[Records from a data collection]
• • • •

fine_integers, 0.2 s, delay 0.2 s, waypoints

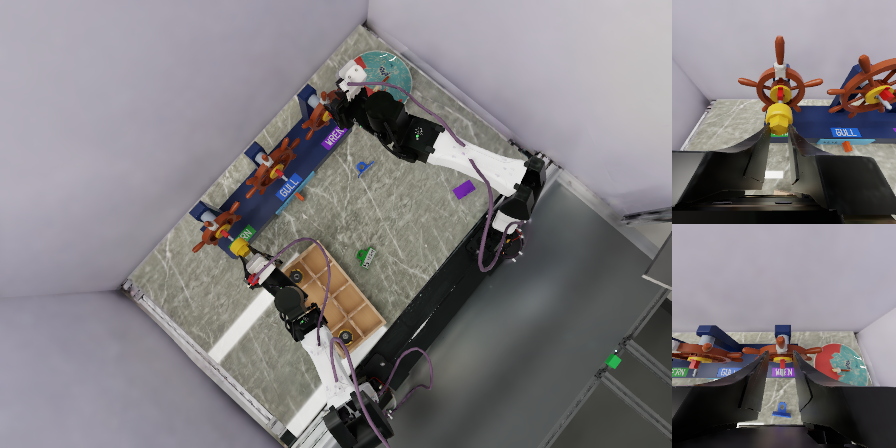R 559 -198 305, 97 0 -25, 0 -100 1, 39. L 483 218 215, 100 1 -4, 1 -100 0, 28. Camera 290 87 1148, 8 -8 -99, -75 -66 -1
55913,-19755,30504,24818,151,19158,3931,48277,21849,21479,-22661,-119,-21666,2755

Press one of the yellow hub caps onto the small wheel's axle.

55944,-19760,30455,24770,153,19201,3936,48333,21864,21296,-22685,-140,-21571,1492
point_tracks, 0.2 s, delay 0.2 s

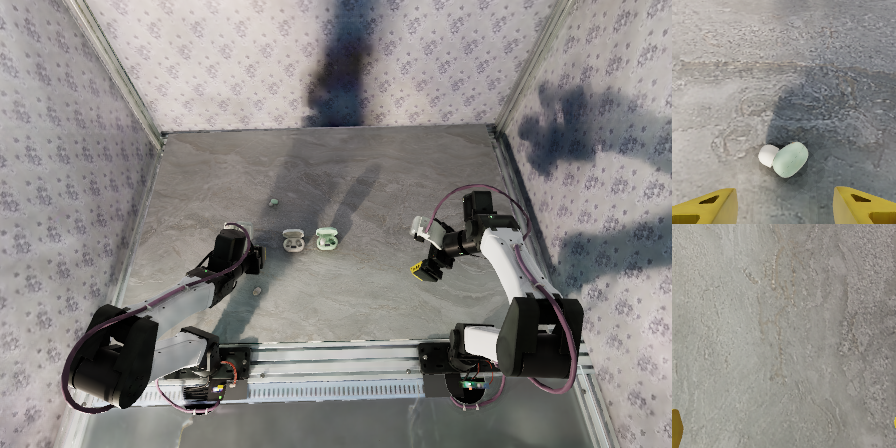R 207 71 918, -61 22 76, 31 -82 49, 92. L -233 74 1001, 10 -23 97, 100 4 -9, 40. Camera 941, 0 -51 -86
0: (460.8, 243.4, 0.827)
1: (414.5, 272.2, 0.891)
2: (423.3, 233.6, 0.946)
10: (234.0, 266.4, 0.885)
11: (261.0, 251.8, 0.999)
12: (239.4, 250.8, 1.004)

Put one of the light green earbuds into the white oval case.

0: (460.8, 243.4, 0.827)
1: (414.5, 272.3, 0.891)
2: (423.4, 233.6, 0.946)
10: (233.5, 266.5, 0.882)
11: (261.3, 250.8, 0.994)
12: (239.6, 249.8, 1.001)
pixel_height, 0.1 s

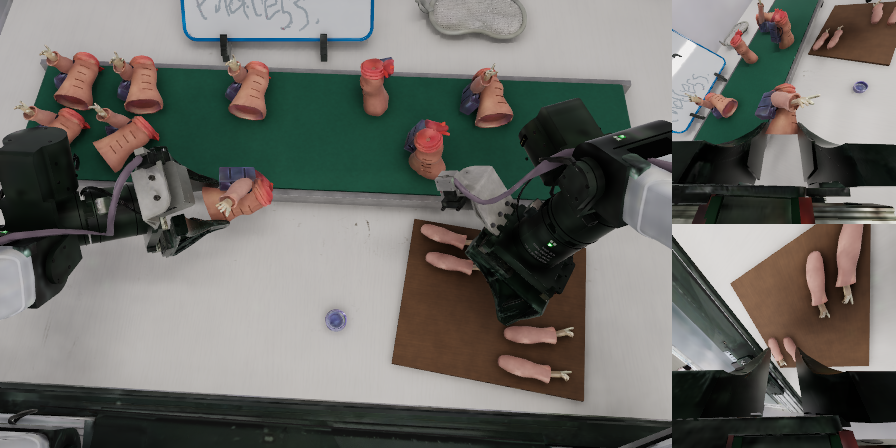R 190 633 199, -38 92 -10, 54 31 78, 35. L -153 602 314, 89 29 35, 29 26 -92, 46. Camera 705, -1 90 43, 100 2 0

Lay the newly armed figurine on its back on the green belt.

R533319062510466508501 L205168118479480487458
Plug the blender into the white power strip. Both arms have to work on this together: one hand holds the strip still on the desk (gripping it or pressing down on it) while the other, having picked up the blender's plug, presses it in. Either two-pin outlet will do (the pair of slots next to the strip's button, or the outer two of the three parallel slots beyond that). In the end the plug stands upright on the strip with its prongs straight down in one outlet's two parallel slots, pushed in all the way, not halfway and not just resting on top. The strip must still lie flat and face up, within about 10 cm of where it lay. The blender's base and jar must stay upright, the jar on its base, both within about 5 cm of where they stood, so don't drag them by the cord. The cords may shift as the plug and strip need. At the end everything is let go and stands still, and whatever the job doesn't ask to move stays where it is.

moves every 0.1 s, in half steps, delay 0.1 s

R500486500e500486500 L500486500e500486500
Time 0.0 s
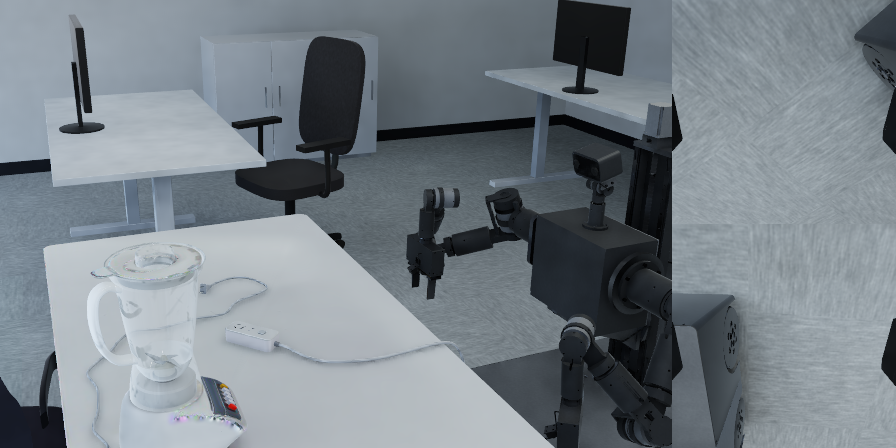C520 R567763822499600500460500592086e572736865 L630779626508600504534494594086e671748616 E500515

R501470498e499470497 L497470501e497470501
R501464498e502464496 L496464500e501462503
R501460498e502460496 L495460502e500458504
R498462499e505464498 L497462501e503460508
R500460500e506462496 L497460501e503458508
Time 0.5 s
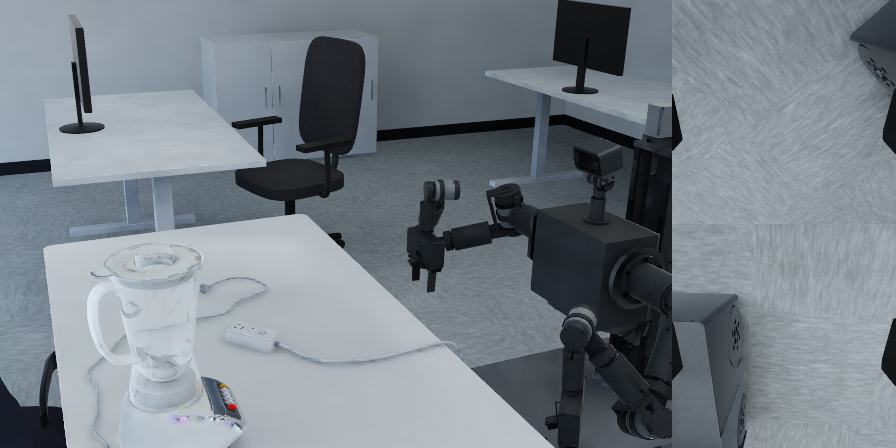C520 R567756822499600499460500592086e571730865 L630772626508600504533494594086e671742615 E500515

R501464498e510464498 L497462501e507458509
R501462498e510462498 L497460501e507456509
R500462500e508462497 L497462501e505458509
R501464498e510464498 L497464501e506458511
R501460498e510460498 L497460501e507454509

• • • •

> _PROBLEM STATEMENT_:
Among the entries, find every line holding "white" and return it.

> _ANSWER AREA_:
Put one of the light green earbuds into the white oval case.
Plug the blender into the white power strip. Both arms have to work on this together: one hand holds the strip still on the desk (gripping it or pressing down on it) while the other, having picked up the blender's plug, presses it in. Either two-pin outlet will do (the pair of slots next to the strip's button, or the outer two of the three parallel slots beyond that). In the end the plug stands upright on the strip with its prongs straight down in one outlet's two parallel slots, pushed in all the way, not halfway and not just resting on top. The strip must still lie flat and face up, within about 10 cm of where it lay. The blender's base and jar must stay upright, the jar on its base, both within about 5 cm of where they stood, so don't drag them by the cord. The cords may shift as the plug and strip need. At the end everything is let go and stands still, and whatever the job doesn't ask to move stays where it is.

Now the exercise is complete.